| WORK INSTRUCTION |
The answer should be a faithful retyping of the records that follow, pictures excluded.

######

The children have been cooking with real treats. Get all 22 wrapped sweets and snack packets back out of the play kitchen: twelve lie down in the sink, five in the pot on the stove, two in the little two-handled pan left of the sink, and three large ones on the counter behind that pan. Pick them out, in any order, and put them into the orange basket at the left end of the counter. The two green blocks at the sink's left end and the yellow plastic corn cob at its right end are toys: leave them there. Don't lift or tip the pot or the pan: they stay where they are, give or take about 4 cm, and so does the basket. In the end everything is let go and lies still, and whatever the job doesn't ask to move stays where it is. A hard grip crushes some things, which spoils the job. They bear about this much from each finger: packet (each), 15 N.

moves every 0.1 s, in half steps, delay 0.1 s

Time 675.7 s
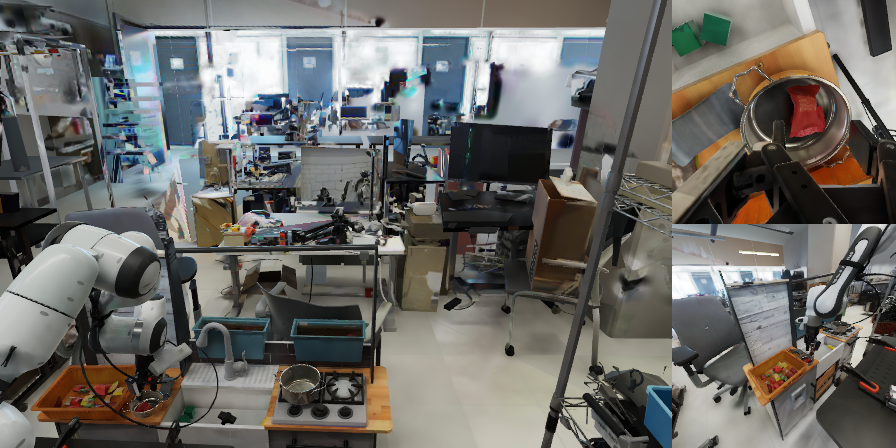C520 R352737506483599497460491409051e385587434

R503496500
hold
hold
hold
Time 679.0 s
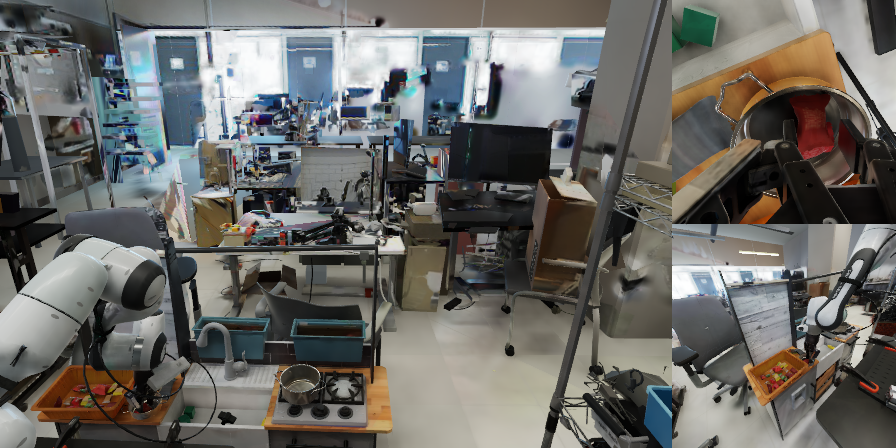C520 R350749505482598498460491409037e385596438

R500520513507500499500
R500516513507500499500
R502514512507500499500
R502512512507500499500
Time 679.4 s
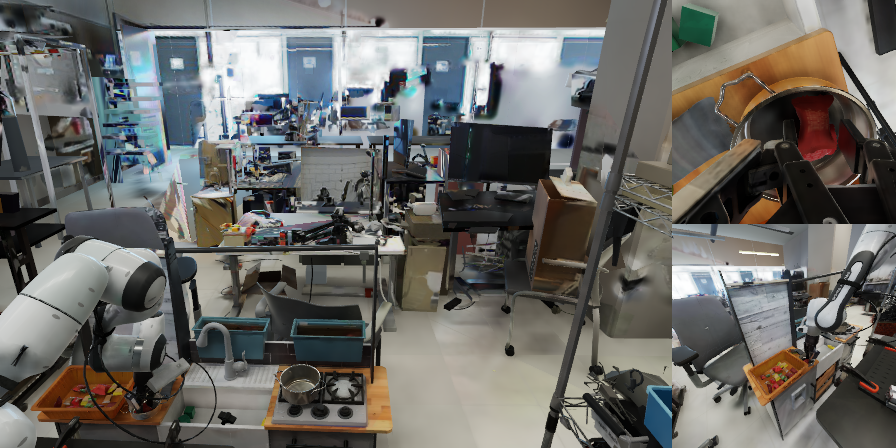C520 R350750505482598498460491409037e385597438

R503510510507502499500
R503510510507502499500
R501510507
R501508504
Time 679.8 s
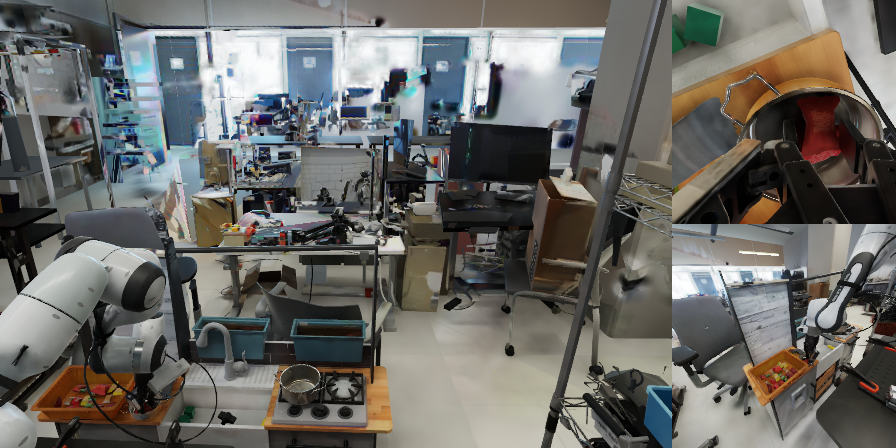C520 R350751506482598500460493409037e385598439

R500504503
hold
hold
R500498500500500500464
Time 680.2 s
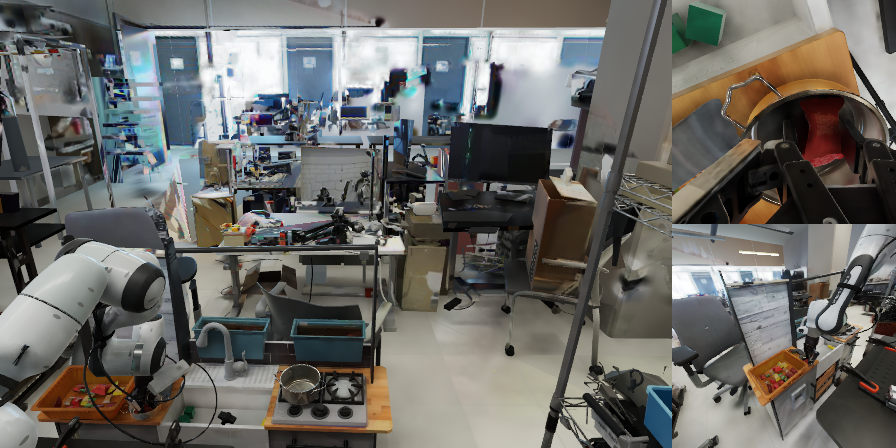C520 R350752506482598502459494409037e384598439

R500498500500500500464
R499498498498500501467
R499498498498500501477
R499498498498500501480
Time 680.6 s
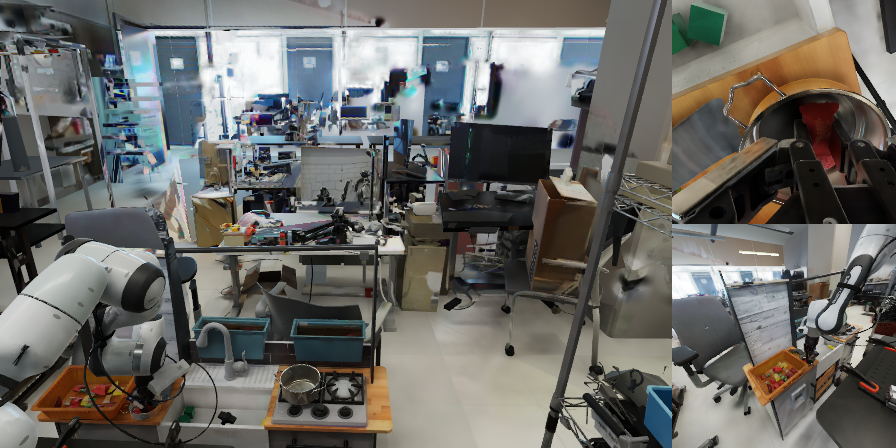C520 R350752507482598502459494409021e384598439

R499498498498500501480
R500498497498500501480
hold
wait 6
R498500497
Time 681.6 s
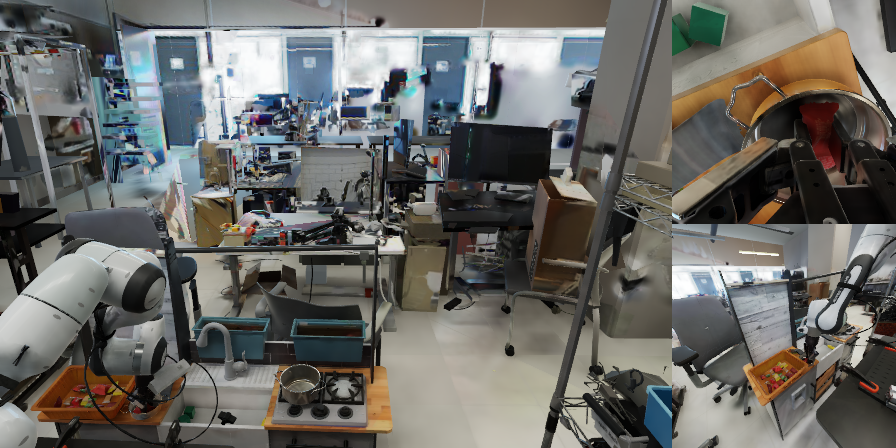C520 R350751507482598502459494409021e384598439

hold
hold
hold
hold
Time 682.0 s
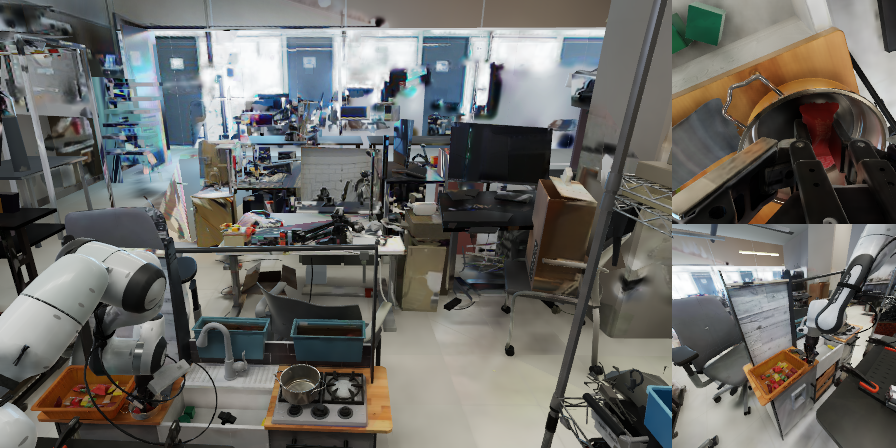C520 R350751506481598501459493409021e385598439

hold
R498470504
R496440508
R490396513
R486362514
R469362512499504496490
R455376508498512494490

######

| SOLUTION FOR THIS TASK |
The children have been cooking with real treats. Get all 22 wrapped sweets and snack packets back out of the play kitchen: twelve lie down in the sink, five in the pot on the stove, two in the little two-handled pan left of the sink, and three large ones on the counter behind that pan. Pick them out, in any order, and put them into the orange basket at the left end of the counter. The two green blocks at the sink's left end and the yellow plastic corn cob at its right end are toys: leave them there. Don't lift or tip the pot or the pan: they stay where they are, give or take about 4 cm, and so does the basket. In the end everything is let go and lies still, and whatever the job doesn't ask to move stays where it is. A hard grip crushes some things, which spoils the job. They bear about this much from each finger: packet (each), 15 N.

moves every 0.1 s, in half steps, delay 0.1 s

Time 675.7 s
C520 R352737506483599497460491409051e385587434

R503496500
hold
hold
hold
Time 679.0 s
C520 R350749505482598498460491409037e385596438

R500520513507500499500
R500516513507500499500
R502514512507500499500
R502512512507500499500
Time 679.4 s
C520 R350750505482598498460491409037e385597438

R503510510507502499500
R503510510507502499500
R501510507
R501508504
Time 679.8 s
C520 R350751506482598500460493409037e385598439

R500504503
hold
hold
R500498500500500500464
Time 680.2 s
C520 R350752506482598502459494409037e384598439

R500498500500500500464
R499498498498500501467
R499498498498500501477
R499498498498500501480
Time 680.6 s
C520 R350752507482598502459494409021e384598439

R499498498498500501480
R500498497498500501480
hold
wait 6
R498500497
Time 681.6 s
C520 R350751507482598502459494409021e384598439

hold
hold
hold
hold
Time 682.0 s
C520 R350751506481598501459493409021e385598439

hold
R498470504
R496440508
R490396513
R486362514
R469362512499504496490
R455376508498512494490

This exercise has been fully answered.